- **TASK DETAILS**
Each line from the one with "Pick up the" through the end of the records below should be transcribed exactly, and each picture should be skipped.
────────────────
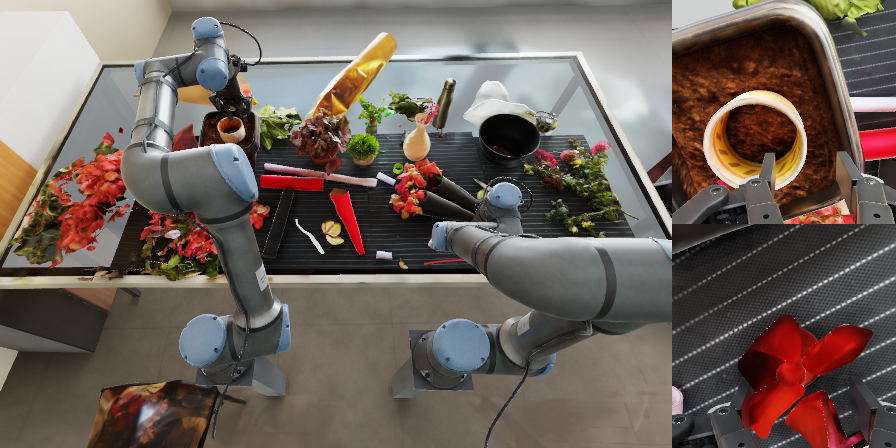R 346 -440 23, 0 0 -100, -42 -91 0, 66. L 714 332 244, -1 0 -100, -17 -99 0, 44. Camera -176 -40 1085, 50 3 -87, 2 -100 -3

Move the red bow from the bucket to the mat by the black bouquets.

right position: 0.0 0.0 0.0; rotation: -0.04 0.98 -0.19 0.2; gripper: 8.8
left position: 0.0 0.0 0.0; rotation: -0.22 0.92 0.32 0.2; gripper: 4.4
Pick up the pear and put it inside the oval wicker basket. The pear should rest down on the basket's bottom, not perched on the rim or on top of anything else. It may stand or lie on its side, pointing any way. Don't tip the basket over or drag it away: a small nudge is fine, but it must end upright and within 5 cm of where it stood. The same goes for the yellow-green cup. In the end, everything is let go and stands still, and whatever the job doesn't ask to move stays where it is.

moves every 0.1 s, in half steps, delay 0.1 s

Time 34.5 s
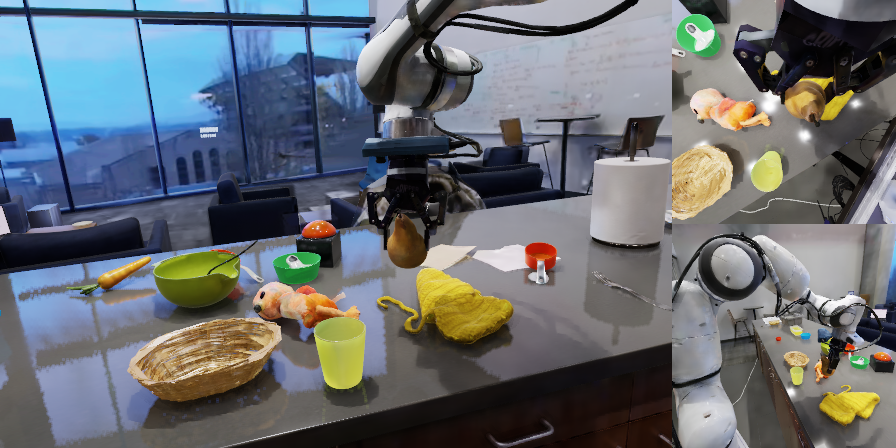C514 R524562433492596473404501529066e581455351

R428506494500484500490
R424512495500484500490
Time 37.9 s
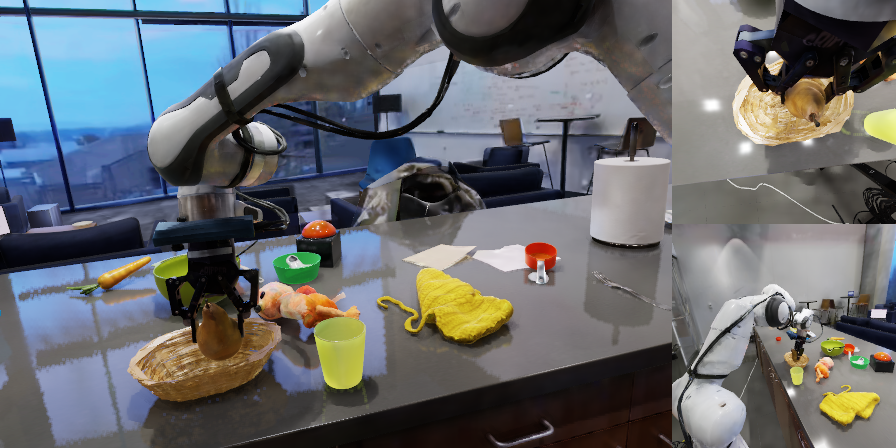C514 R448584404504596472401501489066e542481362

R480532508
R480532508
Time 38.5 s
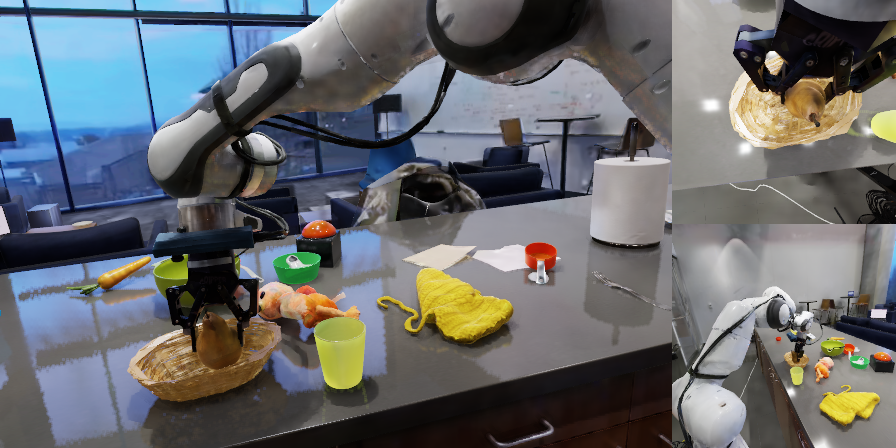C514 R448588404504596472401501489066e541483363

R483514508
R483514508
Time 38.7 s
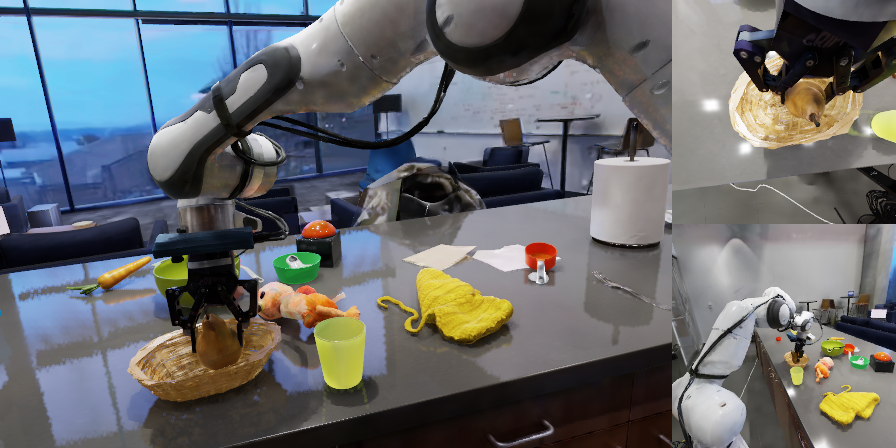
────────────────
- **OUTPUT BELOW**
Pick up the pear and put it inside the oval wicker basket. The pear should rest down on the basket's bottom, not perched on the rim or on top of anything else. It may stand or lie on its side, pointing any way. Don't tip the basket over or drag it away: a small nudge is fine, but it must end upright and within 5 cm of where it stood. The same goes for the yellow-green cup. In the end, everything is let go and stands still, and whatever the job doesn't ask to move stays where it is.

moves every 0.1 s, in half steps, delay 0.1 s

Time 34.5 s
C514 R524562433492596473404501529066e581455351

R428506494500484500490
R424512495500484500490
Time 37.9 s
C514 R448584404504596472401501489066e542481362

R480532508
R480532508
Time 38.5 s
C514 R448588404504596472401501489066e541483363

R483514508
R483514508
Time 38.7 s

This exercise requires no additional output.